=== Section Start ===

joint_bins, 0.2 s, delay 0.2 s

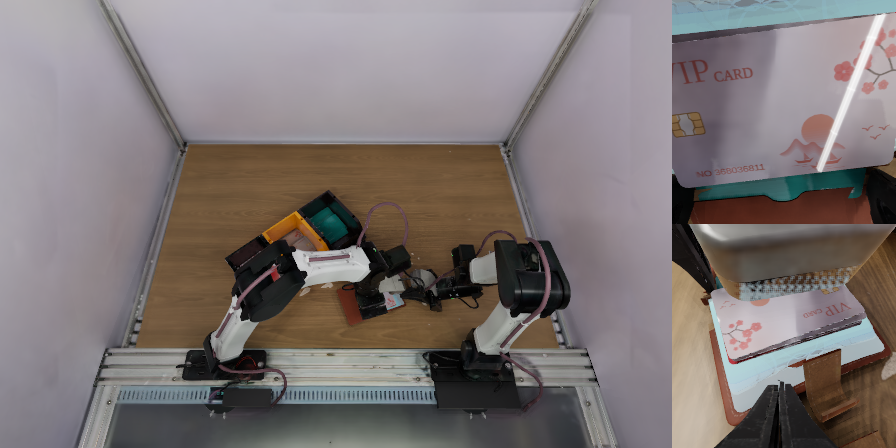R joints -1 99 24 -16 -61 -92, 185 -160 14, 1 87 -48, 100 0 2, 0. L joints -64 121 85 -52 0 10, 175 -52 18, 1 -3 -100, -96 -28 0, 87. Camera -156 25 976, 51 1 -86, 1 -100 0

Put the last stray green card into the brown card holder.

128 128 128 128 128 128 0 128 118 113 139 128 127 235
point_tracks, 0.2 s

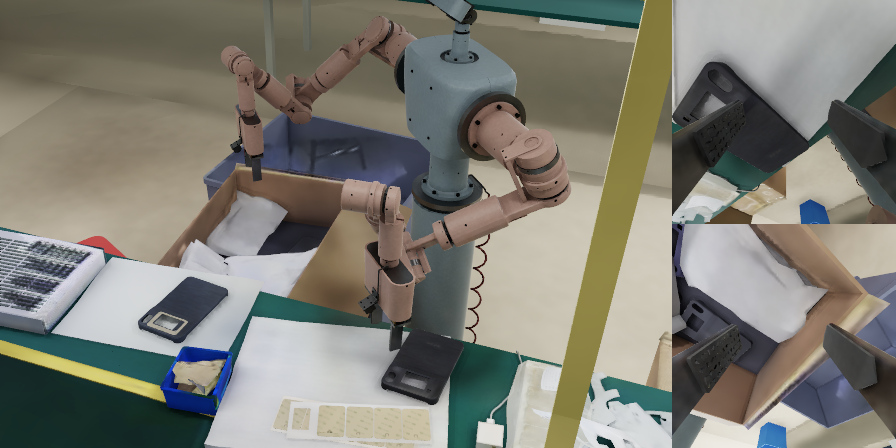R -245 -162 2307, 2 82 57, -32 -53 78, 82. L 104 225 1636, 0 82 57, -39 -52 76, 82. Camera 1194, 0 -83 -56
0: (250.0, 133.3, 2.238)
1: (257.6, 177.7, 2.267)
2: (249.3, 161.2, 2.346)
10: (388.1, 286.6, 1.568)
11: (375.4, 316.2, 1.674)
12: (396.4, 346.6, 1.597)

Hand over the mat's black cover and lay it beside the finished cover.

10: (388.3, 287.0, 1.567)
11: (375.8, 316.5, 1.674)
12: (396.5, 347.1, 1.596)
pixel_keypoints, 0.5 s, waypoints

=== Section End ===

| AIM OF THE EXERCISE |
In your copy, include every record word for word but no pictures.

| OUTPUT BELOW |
joint_bins, 0.2 s, delay 0.2 s

R joints -1 99 24 -16 -61 -92, 185 -160 14, 1 87 -48, 100 0 2, 0. L joints -64 121 85 -52 0 10, 175 -52 18, 1 -3 -100, -96 -28 0, 87. Camera -156 25 976, 51 1 -86, 1 -100 0

Put the last stray green card into the brown card holder.

128 128 128 128 128 128 0 128 118 113 139 128 127 235
point_tracks, 0.2 s

R -245 -162 2307, 2 82 57, -32 -53 78, 82. L 104 225 1636, 0 82 57, -39 -52 76, 82. Camera 1194, 0 -83 -56
0: (250.0, 133.3, 2.238)
1: (257.6, 177.7, 2.267)
2: (249.3, 161.2, 2.346)
10: (388.1, 286.6, 1.568)
11: (375.4, 316.2, 1.674)
12: (396.4, 346.6, 1.597)

Hand over the mat's black cover and lay it beside the finished cover.

10: (388.3, 287.0, 1.567)
11: (375.8, 316.5, 1.674)
12: (396.5, 347.1, 1.596)
pixel_keypoints, 0.5 s, waypoints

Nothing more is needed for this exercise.